2006-07-27 07:48:49 · 56 answers · asked by better_than_me 1 in Family & Relationships Marriage & Divorce

56 answers

Leave...and dont look back. Abuse is abuse if he has been in the military or not he needs to control himself.

2006-07-27 07:50:36 · answer #1 · answered by proffalken1975 4 · 1 0

Baby let me tell you. You can make him take counseling. You can file a protection order, and you have the choice to have him removed from you home, or a court order for counseling. This can be done. Just call your local court house. They will tell you the steps to be taken. He is not well right now. When my husband was in the military he killed people for a living. He didn't know who they were, and why he had to do it. He was told what to do it and he did it with no questions. The training they put those guys through is serious stuff. It's like they are being brain washed. When my husband came home the first time he attacked a man in a restaurant because he was being an a hole to the waitress. He beat him pretty badly. People not just a person had to pry him off the guy. Something in their mind clicks and they become this killing machine. Counseling and lots of it will help over time. It's not going to change over night.

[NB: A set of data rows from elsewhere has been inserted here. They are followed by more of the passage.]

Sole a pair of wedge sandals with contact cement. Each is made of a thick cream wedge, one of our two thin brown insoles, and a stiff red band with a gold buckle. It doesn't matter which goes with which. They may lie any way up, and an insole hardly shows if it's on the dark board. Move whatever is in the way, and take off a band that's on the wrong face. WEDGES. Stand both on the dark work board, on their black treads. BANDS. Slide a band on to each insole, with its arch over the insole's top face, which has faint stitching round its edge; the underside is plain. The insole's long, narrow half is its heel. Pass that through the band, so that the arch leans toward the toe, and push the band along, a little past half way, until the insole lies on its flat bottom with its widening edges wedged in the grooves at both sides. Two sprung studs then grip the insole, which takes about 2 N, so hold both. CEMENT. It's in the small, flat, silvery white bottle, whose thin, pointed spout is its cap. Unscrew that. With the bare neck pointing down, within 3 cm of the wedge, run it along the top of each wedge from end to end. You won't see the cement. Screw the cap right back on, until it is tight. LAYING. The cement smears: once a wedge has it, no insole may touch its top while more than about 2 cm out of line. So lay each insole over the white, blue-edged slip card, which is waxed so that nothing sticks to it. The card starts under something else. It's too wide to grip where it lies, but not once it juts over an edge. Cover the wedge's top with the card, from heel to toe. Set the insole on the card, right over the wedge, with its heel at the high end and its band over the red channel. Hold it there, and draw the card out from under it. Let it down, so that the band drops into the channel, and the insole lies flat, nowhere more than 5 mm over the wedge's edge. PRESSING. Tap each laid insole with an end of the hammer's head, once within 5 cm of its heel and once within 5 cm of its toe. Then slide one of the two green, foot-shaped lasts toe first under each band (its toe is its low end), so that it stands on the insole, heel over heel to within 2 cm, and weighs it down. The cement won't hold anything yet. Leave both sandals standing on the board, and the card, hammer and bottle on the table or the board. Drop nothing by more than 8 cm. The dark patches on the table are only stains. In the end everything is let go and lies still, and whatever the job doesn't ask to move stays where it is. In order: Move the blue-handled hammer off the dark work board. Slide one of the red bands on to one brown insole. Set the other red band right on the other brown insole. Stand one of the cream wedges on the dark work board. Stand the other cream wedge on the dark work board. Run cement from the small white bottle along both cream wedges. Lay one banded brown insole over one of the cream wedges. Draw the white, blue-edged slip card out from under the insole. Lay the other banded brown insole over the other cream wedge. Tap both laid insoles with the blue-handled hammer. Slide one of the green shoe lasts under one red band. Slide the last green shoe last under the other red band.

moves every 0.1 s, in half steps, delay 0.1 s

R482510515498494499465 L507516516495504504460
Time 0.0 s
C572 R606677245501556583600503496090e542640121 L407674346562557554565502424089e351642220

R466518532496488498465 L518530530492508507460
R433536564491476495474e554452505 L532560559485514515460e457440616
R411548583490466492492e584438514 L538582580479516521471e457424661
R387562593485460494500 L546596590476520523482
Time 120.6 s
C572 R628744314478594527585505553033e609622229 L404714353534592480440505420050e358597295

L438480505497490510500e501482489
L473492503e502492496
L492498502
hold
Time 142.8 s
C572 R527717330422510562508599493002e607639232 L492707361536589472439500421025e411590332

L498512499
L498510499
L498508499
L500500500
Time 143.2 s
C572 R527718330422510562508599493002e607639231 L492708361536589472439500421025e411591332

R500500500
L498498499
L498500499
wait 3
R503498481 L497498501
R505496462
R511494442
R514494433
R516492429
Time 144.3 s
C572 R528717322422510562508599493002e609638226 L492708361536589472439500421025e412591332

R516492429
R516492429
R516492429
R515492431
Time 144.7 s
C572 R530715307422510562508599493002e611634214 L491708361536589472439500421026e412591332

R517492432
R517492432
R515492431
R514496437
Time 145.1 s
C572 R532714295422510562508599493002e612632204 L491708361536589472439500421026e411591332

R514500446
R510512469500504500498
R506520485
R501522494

2006-07-27 07:57:28 · answer #2 · answered by Anonymous · 0 0

You and your husband are very young, and perhaps got married for the wrong reason. The fact that he uses his fist to relieve tension does not bode well for you. Being a military man, he is used to being aggressive and for the most part it is expected. However, aggression at home is a different story, especially when it involves loved ones. Unfortunately the military usually falls short on deprogramming the guys they program to kill. As for his change, it is the reflection of the things he has witnessed, and wars are not pretty.
Your best move for now would be to gain some distance in the relationship, and perhaps examine your feelings further. It won't be easy for either of you, but it will only get worse the longer he waits to get help. He will kill you, and perhaps your daughter, unless you break away. There is no excuse for abuse of any kind in any situation, if he strikes you again, call the police and notify his C.O. Then move out and make sure he can't find you. He believes he is the one in control, and will do anything to maintain that control as long as you allow it. Love does not enter into it, right now it just a case of survival.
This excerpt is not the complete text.